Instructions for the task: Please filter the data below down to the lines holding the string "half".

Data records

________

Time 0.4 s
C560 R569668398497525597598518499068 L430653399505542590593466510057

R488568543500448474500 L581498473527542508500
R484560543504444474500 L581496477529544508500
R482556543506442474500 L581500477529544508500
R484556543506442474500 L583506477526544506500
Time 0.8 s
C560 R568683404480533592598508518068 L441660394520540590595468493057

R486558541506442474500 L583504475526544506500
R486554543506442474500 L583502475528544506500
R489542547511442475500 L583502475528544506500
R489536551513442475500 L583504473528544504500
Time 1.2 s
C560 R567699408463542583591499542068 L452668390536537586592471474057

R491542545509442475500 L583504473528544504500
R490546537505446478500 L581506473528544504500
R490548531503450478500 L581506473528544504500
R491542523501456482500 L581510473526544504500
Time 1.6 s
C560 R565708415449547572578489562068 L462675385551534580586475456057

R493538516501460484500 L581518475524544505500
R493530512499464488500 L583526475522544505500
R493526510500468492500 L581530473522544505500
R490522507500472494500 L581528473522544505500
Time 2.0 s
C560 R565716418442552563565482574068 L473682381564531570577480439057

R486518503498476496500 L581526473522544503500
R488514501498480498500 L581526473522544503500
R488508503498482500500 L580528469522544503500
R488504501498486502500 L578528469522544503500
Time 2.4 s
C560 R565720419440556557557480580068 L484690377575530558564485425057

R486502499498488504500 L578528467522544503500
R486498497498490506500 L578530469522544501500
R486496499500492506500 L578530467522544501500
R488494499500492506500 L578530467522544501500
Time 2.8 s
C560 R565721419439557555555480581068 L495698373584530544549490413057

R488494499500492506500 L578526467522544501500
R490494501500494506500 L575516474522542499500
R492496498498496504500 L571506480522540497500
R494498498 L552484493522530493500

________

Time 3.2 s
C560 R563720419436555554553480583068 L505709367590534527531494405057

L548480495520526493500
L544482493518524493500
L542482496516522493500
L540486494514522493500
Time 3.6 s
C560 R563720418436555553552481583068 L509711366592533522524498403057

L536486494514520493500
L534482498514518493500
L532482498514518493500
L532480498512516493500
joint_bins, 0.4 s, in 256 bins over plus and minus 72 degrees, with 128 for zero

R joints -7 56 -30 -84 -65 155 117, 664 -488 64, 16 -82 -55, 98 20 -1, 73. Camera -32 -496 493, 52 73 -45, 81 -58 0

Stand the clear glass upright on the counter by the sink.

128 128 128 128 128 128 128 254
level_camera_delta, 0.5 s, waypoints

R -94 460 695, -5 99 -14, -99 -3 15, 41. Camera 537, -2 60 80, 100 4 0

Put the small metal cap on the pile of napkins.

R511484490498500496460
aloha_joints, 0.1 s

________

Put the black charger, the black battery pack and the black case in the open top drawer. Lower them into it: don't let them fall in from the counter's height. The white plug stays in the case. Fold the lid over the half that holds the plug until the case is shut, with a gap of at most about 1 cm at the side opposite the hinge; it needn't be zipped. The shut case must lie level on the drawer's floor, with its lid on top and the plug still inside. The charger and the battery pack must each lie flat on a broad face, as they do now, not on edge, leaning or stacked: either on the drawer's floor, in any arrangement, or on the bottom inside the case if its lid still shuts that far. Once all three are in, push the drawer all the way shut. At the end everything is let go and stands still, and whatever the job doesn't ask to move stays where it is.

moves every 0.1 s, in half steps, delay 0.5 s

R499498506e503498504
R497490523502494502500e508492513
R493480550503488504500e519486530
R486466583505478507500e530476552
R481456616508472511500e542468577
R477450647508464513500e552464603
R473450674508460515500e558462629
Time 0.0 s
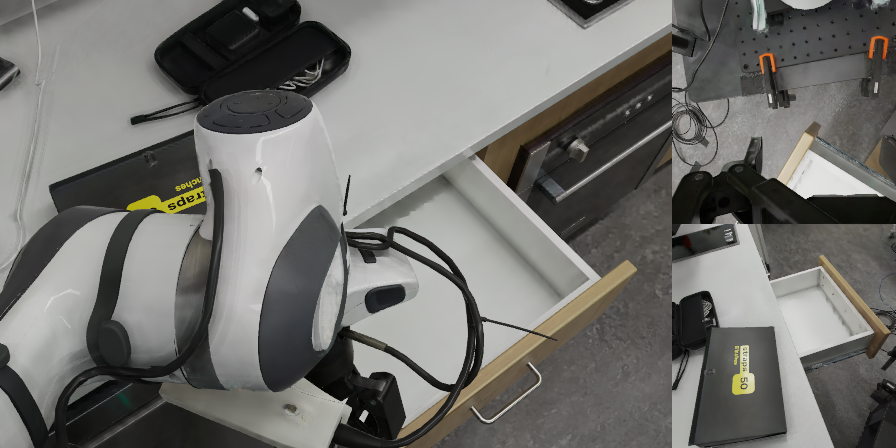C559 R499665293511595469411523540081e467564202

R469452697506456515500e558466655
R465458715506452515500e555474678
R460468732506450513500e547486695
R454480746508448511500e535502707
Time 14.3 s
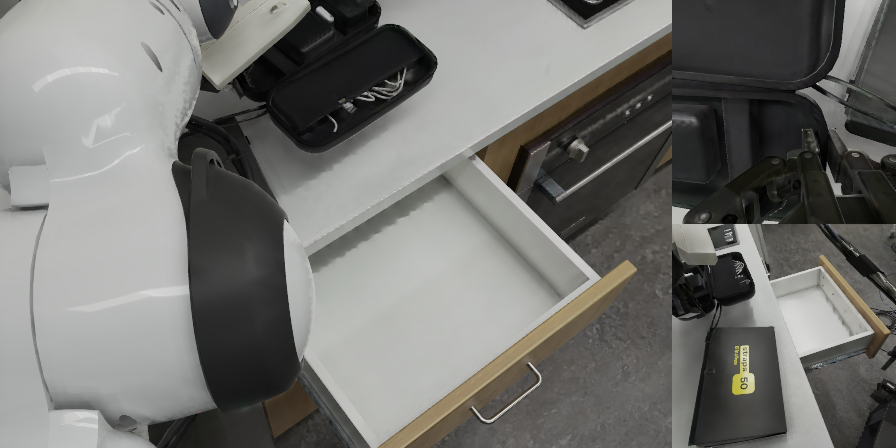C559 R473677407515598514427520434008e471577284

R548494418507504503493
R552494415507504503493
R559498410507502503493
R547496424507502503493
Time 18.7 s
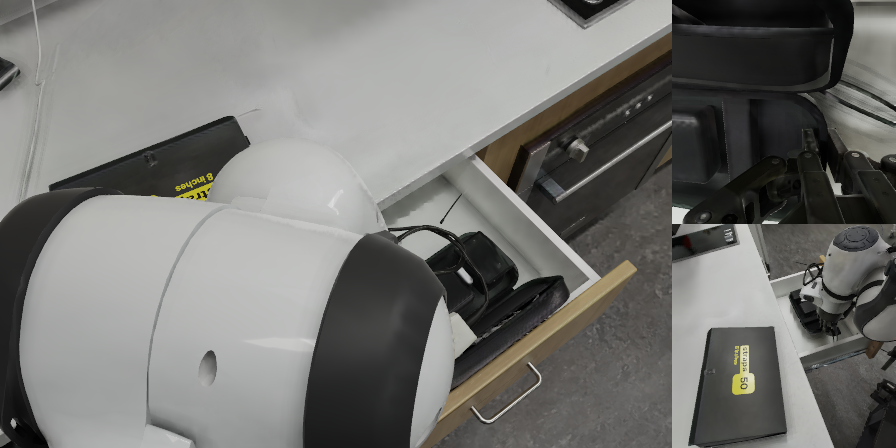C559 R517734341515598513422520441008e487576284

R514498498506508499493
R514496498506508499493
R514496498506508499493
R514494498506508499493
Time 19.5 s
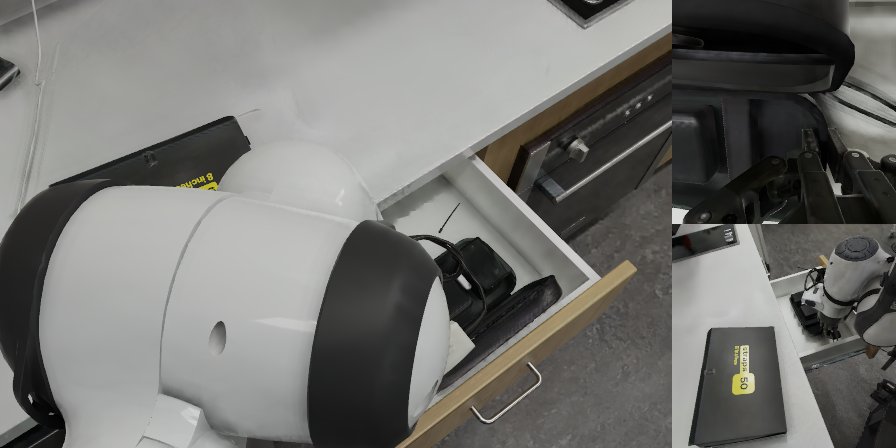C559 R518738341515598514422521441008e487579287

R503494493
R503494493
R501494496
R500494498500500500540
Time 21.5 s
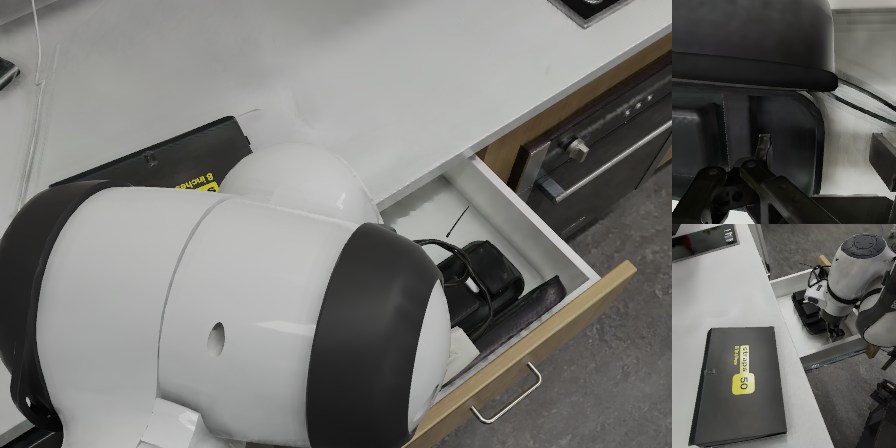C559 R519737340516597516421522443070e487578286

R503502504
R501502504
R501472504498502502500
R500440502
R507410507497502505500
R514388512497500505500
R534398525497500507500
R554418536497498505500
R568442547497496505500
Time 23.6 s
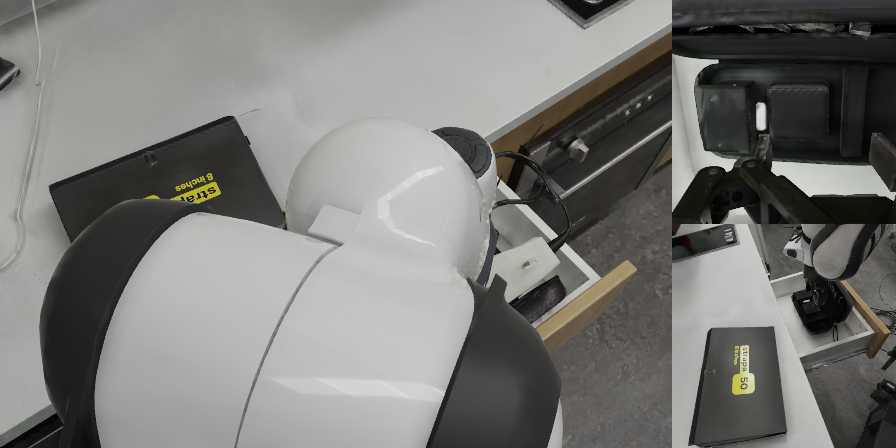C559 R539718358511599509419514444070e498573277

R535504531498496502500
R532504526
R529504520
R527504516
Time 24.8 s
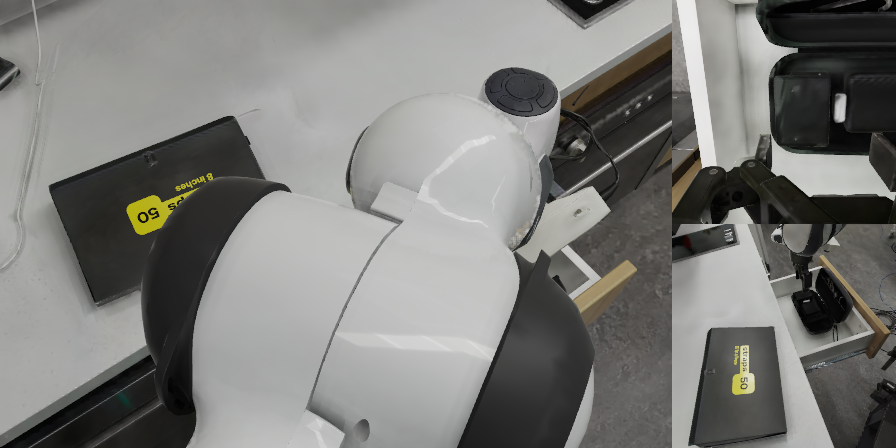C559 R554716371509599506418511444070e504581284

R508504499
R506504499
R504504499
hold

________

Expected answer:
Put the black charger, the black battery pack and the black case in the open top drawer. Lower them into it: don't let them fall in from the counter's height. The white plug stays in the case. Fold the lid over the half that holds the plug until the case is shut, with a gap of at most about 1 cm at the side opposite the hinge; it needn't be zipped. The shut case must lie level on the drawer's floor, with its lid on top and the plug still inside. The charger and the battery pack must each lie flat on a broad face, as they do now, not on edge, leaning or stacked: either on the drawer's floor, in any arrangement, or on the bottom inside the case if its lid still shuts that far. Once all three are in, push the drawer all the way shut. At the end everything is let go and stands still, and whatever the job doesn't ask to move stays where it is.
moves every 0.1 s, in half steps, delay 0.5 s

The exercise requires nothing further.